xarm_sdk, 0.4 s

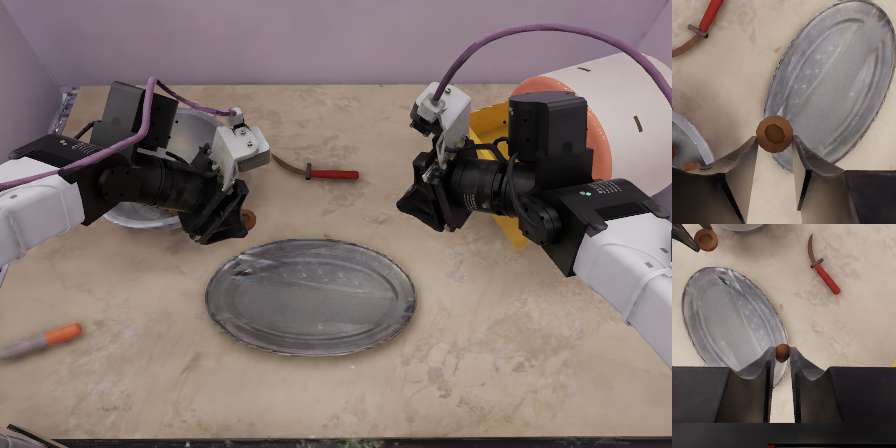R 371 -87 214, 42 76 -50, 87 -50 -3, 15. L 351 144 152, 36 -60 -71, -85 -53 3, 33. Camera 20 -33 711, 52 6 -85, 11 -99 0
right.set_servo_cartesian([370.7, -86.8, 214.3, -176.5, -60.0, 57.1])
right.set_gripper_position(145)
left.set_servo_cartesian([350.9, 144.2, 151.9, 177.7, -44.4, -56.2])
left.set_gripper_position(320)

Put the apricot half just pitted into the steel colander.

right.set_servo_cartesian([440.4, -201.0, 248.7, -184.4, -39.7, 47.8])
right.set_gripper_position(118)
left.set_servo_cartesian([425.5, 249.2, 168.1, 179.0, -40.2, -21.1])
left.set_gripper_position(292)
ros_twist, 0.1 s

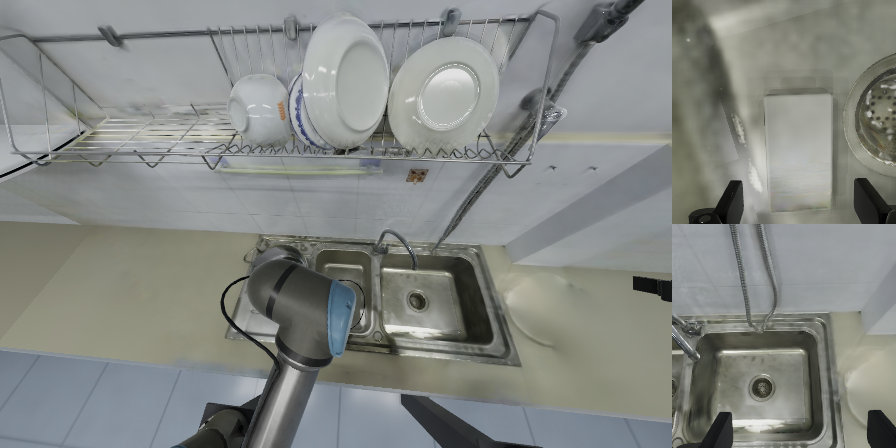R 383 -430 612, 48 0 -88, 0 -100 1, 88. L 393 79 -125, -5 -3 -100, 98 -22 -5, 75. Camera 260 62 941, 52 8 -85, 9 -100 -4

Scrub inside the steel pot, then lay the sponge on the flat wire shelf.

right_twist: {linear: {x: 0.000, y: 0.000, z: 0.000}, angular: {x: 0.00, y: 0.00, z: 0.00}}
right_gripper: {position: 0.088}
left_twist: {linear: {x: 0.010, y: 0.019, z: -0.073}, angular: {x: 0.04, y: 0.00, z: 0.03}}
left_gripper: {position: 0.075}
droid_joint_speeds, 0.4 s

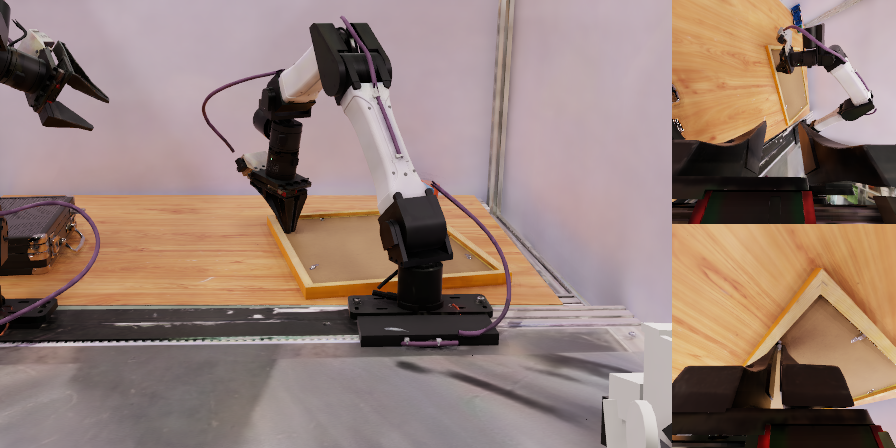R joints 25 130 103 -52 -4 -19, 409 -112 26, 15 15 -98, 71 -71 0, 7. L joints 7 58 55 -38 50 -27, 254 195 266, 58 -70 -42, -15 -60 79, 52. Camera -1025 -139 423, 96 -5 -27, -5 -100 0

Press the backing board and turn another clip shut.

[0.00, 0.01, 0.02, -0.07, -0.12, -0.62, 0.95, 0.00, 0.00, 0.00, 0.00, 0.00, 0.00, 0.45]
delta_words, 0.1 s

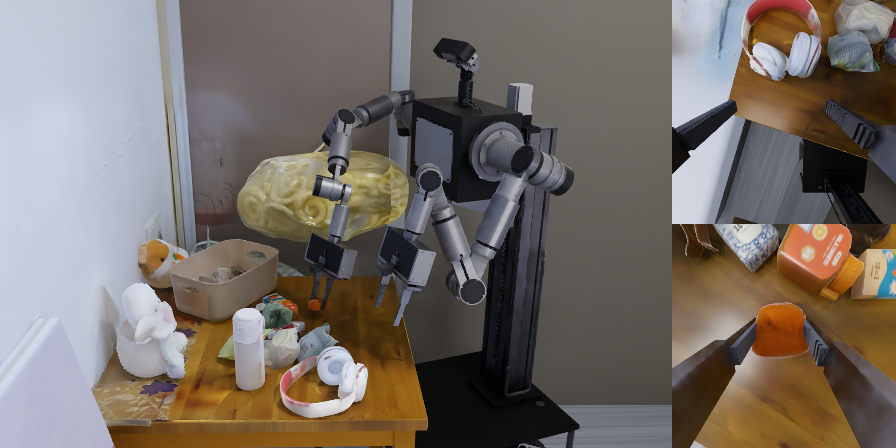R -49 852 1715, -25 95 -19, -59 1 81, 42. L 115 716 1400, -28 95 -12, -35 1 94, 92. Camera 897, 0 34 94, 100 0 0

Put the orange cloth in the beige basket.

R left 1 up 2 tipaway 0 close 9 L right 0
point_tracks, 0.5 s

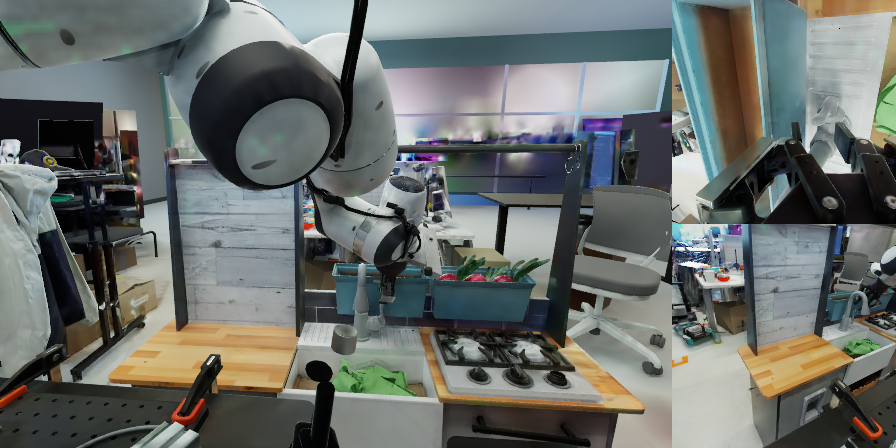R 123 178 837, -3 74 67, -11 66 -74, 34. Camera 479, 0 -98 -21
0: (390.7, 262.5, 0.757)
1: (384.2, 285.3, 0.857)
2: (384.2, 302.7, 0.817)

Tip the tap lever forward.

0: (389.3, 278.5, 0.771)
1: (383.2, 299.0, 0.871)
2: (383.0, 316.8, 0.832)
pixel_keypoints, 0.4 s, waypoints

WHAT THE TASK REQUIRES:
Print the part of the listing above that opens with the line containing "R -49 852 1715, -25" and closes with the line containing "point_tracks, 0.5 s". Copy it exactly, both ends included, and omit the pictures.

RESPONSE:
R -49 852 1715, -25 95 -19, -59 1 81, 42. L 115 716 1400, -28 95 -12, -35 1 94, 92. Camera 897, 0 34 94, 100 0 0

Put the orange cloth in the beige basket.

R left 1 up 2 tipaway 0 close 9 L right 0
point_tracks, 0.5 s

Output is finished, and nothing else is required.